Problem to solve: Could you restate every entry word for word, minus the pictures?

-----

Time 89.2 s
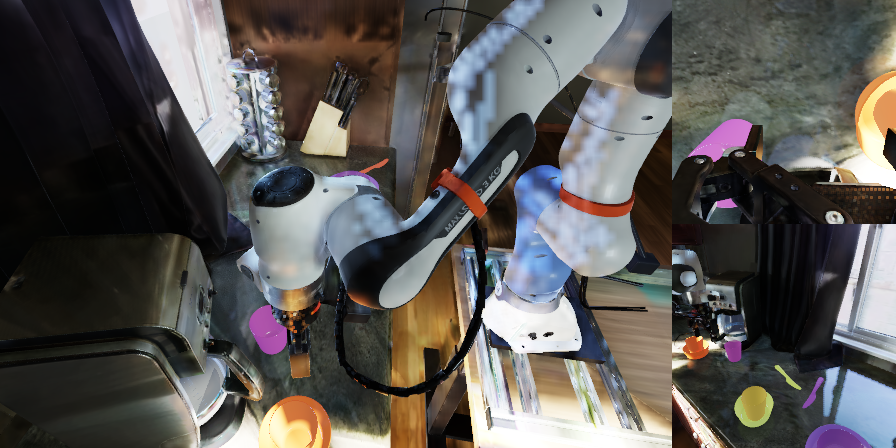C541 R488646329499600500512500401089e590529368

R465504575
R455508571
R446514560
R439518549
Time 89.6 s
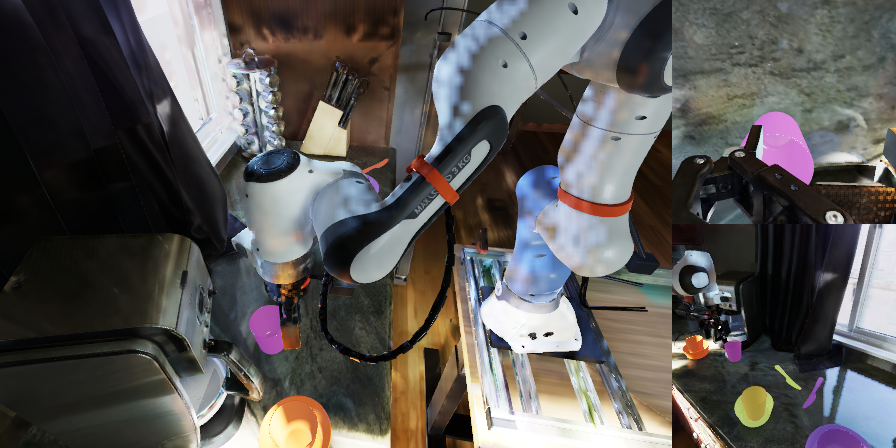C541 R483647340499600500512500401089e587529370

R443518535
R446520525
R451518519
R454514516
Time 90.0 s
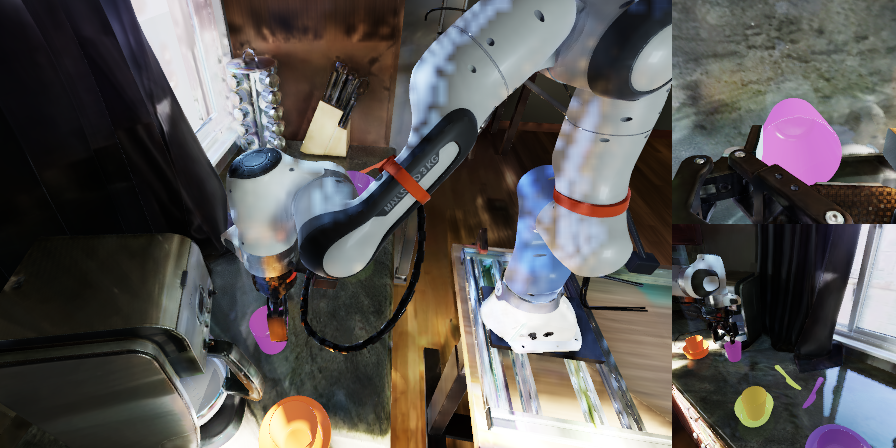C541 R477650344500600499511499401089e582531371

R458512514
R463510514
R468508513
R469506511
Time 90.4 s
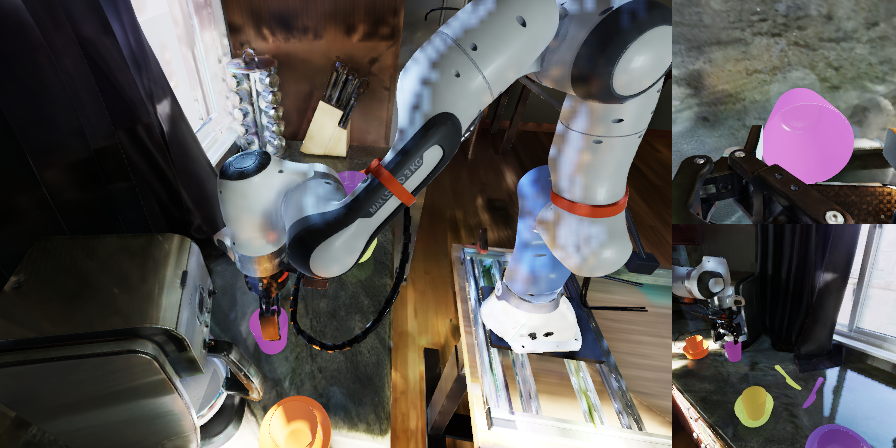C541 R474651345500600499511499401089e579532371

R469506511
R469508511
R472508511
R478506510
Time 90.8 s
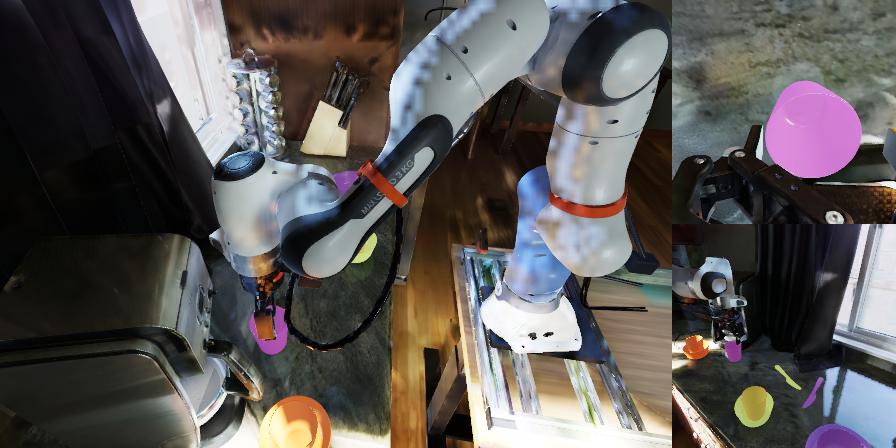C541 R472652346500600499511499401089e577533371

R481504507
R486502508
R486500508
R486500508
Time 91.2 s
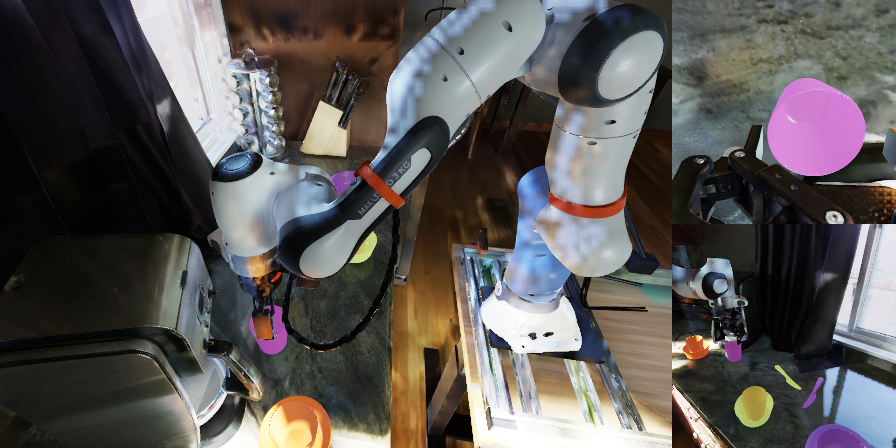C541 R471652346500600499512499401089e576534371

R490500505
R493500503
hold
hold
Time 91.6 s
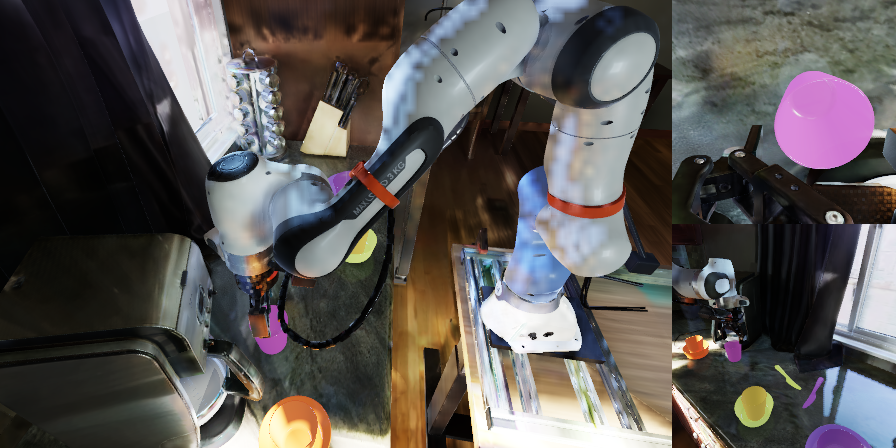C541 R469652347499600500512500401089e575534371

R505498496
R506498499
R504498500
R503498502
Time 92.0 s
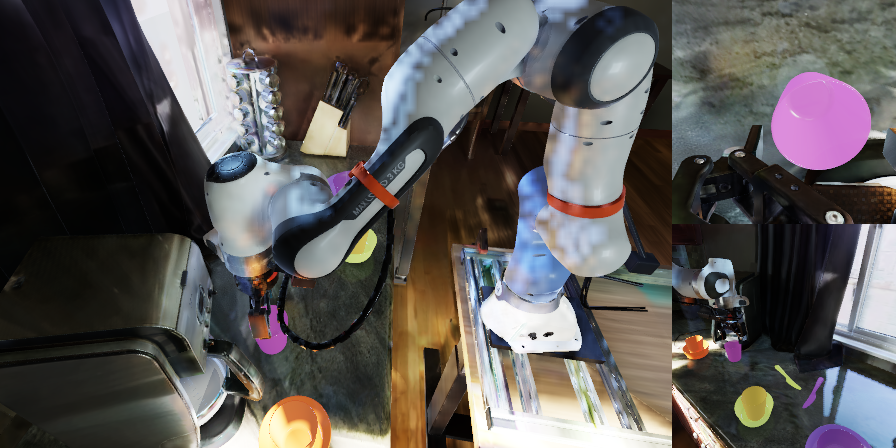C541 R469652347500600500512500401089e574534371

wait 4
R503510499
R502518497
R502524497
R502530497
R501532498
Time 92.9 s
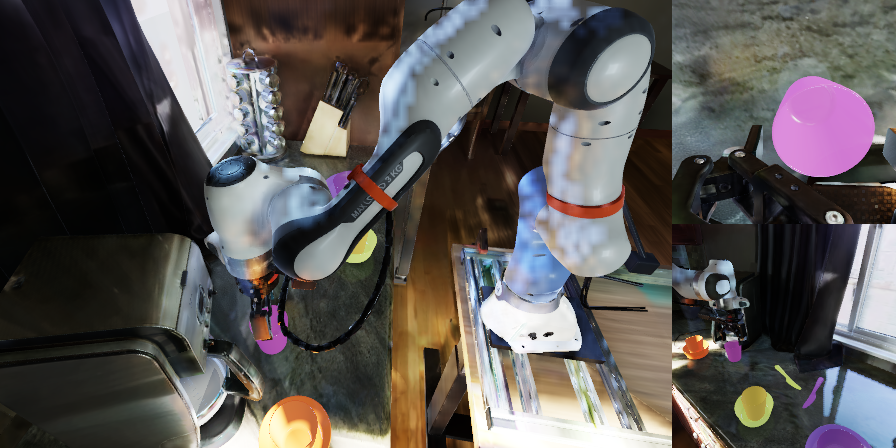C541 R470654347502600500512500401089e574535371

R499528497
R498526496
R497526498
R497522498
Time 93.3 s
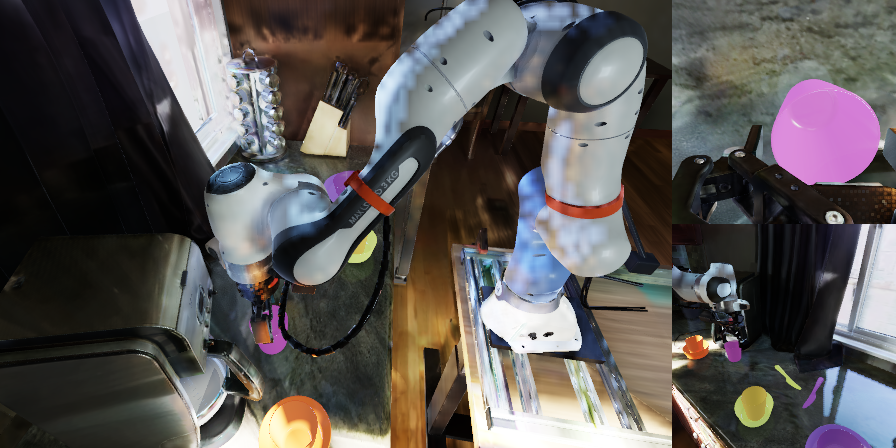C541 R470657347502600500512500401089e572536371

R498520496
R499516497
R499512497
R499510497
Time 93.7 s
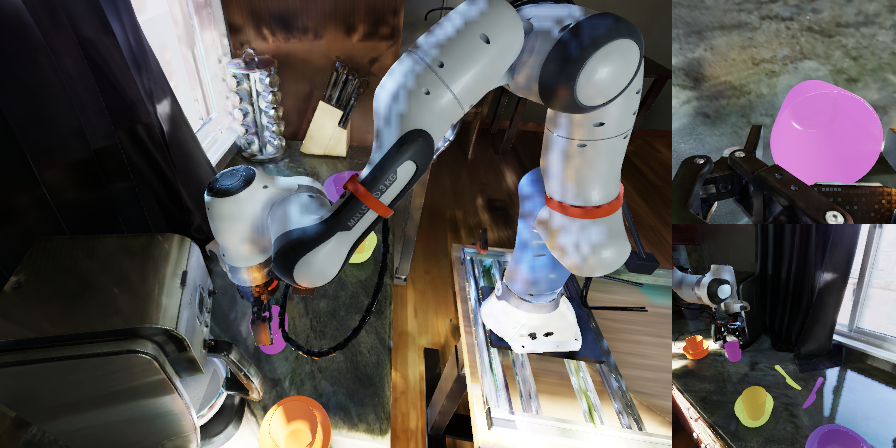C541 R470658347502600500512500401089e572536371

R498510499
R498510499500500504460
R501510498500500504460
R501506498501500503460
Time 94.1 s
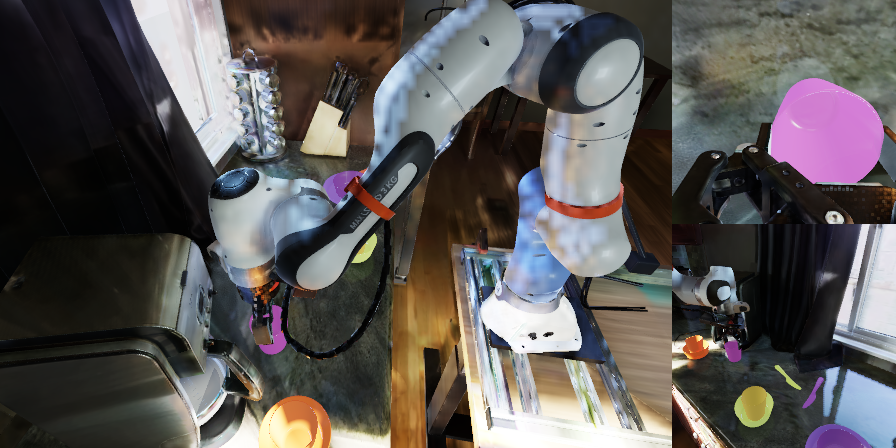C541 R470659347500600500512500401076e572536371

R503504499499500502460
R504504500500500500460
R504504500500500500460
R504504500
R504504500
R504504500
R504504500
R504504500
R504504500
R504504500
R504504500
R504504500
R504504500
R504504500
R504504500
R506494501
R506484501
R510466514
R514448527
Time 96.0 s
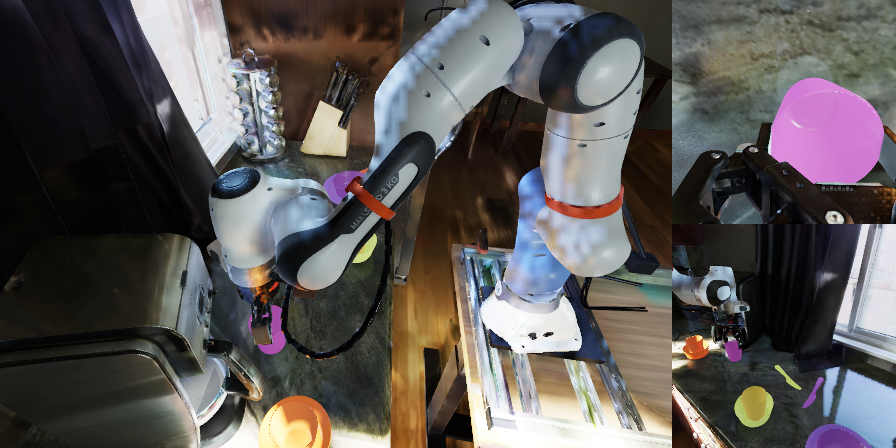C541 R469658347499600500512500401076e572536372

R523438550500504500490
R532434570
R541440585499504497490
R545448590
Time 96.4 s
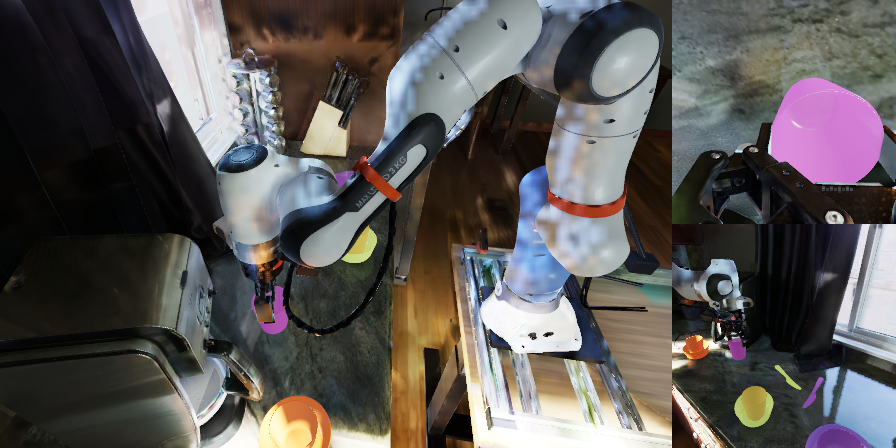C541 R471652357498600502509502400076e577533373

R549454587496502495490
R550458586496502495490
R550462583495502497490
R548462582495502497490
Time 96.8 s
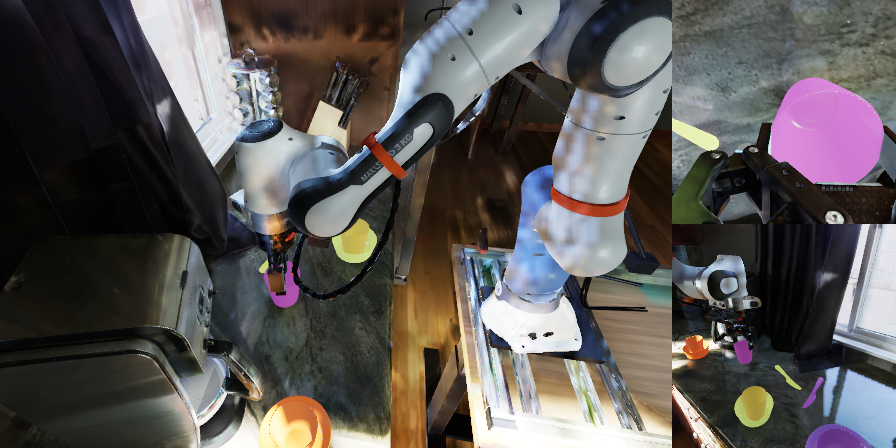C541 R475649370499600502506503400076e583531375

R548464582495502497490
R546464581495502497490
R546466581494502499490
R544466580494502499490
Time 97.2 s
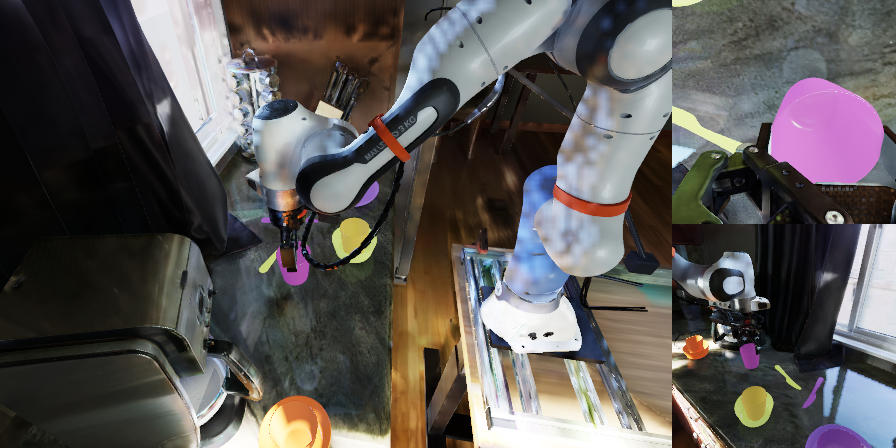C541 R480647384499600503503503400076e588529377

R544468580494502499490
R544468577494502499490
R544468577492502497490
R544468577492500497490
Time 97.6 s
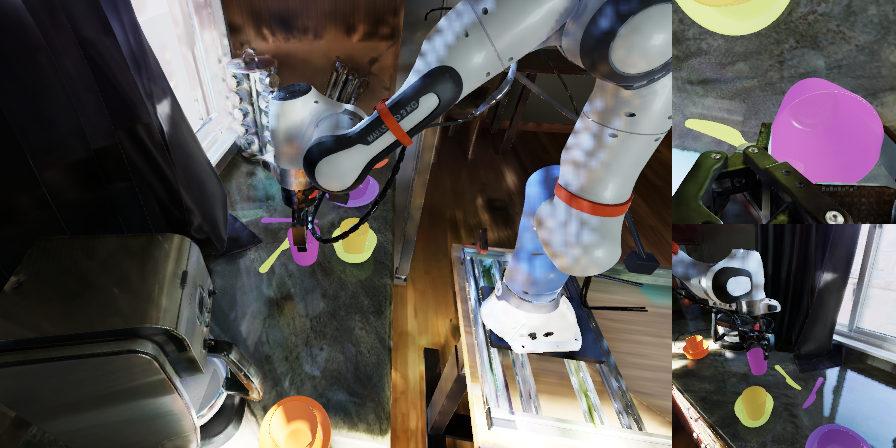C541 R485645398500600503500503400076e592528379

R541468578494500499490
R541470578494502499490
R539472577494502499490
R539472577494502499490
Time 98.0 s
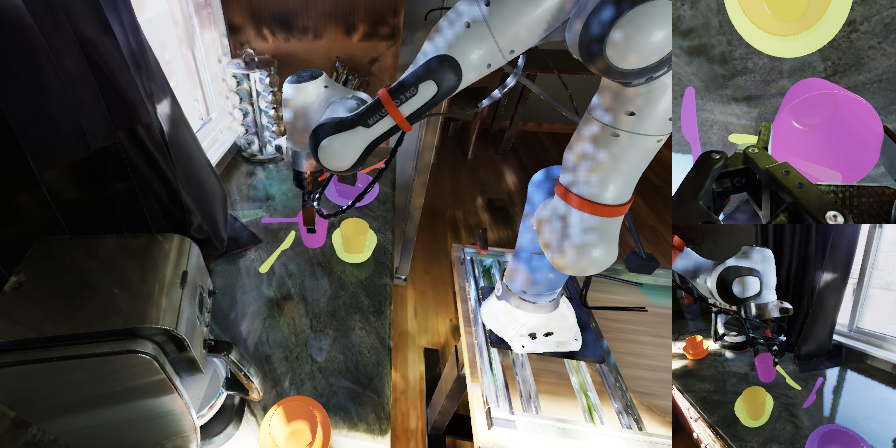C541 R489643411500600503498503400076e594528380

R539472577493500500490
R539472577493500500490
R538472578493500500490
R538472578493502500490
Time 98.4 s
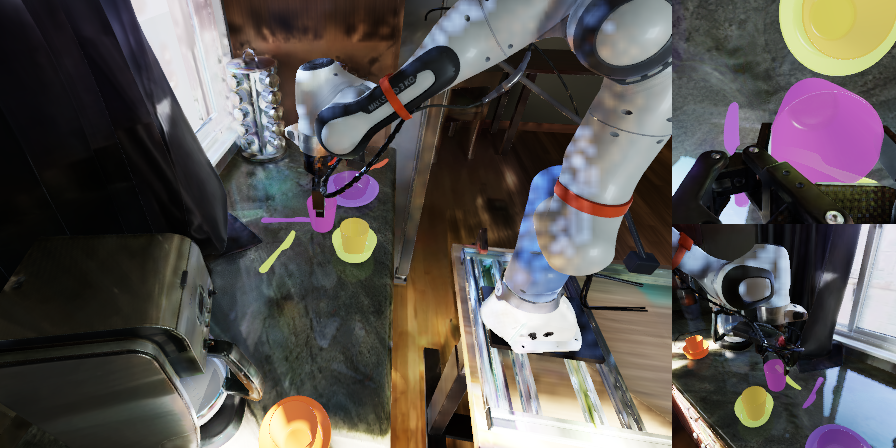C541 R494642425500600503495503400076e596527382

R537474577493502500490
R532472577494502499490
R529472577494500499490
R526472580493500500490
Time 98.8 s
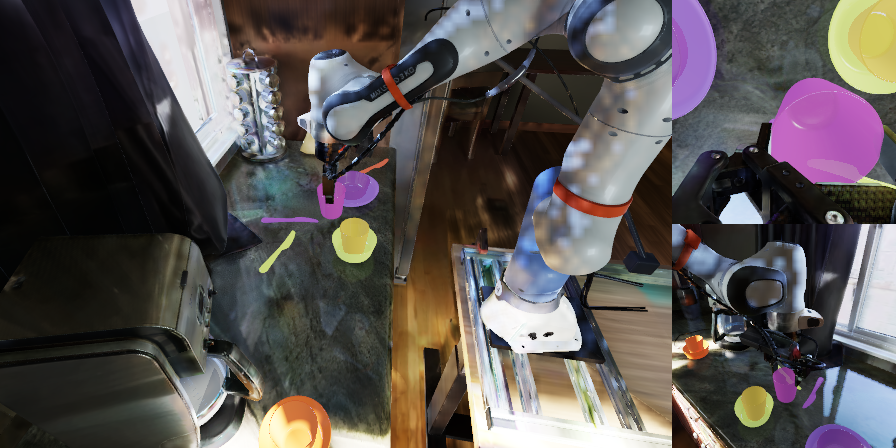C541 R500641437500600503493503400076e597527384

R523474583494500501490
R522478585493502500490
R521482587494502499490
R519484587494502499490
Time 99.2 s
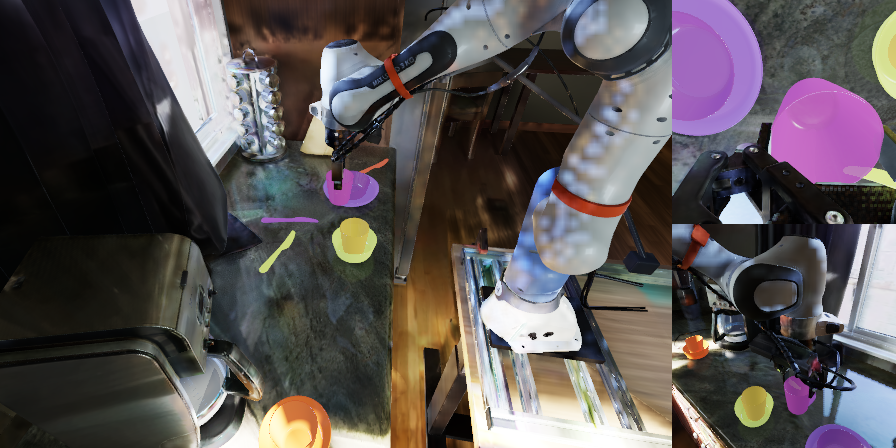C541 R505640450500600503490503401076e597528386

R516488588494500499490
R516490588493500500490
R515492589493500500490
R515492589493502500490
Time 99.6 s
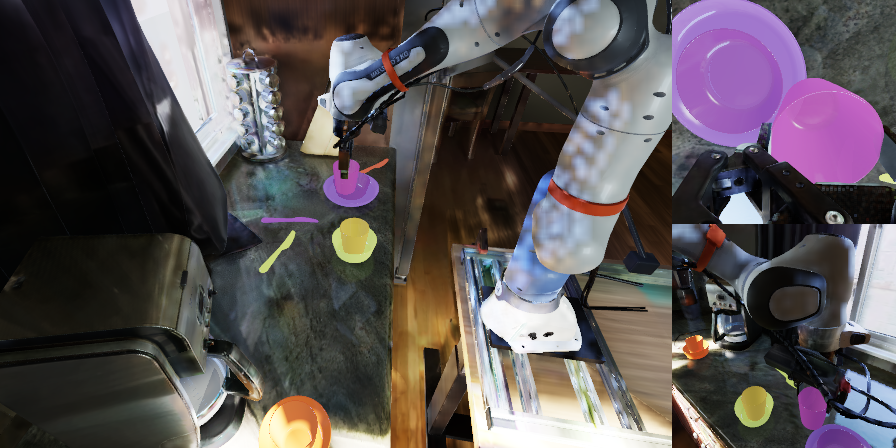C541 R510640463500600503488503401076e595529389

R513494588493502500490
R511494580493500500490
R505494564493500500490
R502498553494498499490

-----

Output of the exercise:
Time 89.2 s
C541 R488646329499600500512500401089e590529368

R465504575
R455508571
R446514560
R439518549
Time 89.6 s
C541 R483647340499600500512500401089e587529370

R443518535
R446520525
R451518519
R454514516
Time 90.0 s
C541 R477650344500600499511499401089e582531371

R458512514
R463510514
R468508513
R469506511
Time 90.4 s
C541 R474651345500600499511499401089e579532371

R469506511
R469508511
R472508511
R478506510
Time 90.8 s
C541 R472652346500600499511499401089e577533371

R481504507
R486502508
R486500508
R486500508
Time 91.2 s
C541 R471652346500600499512499401089e576534371

R490500505
R493500503
hold
hold
Time 91.6 s
C541 R469652347499600500512500401089e575534371

R505498496
R506498499
R504498500
R503498502
Time 92.0 s
C541 R469652347500600500512500401089e574534371

wait 4
R503510499
R502518497
R502524497
R502530497
R501532498
Time 92.9 s
C541 R470654347502600500512500401089e574535371

R499528497
R498526496
R497526498
R497522498
Time 93.3 s
C541 R470657347502600500512500401089e572536371

R498520496
R499516497
R499512497
R499510497
Time 93.7 s
C541 R470658347502600500512500401089e572536371

R498510499
R498510499500500504460
R501510498500500504460
R501506498501500503460
Time 94.1 s
C541 R470659347500600500512500401076e572536371

R503504499499500502460
R504504500500500500460
R504504500500500500460
R504504500
R504504500
R504504500
R504504500
R504504500
R504504500
R504504500
R504504500
R504504500
R504504500
R504504500
R504504500
R506494501
R506484501
R510466514
R514448527
Time 96.0 s
C541 R469658347499600500512500401076e572536372

R523438550500504500490
R532434570
R541440585499504497490
R545448590
Time 96.4 s
C541 R471652357498600502509502400076e577533373

R549454587496502495490
R550458586496502495490
R550462583495502497490
R548462582495502497490
Time 96.8 s
C541 R475649370499600502506503400076e583531375

R548464582495502497490
R546464581495502497490
R546466581494502499490
R544466580494502499490
Time 97.2 s
C541 R480647384499600503503503400076e588529377

R544468580494502499490
R544468577494502499490
R544468577492502497490
R544468577492500497490
Time 97.6 s
C541 R485645398500600503500503400076e592528379

R541468578494500499490
R541470578494502499490
R539472577494502499490
R539472577494502499490
Time 98.0 s
C541 R489643411500600503498503400076e594528380

R539472577493500500490
R539472577493500500490
R538472578493500500490
R538472578493502500490
Time 98.4 s
C541 R494642425500600503495503400076e596527382

R537474577493502500490
R532472577494502499490
R529472577494500499490
R526472580493500500490
Time 98.8 s
C541 R500641437500600503493503400076e597527384

R523474583494500501490
R522478585493502500490
R521482587494502499490
R519484587494502499490
Time 99.2 s
C541 R505640450500600503490503401076e597528386

R516488588494500499490
R516490588493500500490
R515492589493500500490
R515492589493502500490
Time 99.6 s
C541 R510640463500600503488503401076e595529389

R513494588493502500490
R511494580493500500490
R505494564493500500490
R502498553494498499490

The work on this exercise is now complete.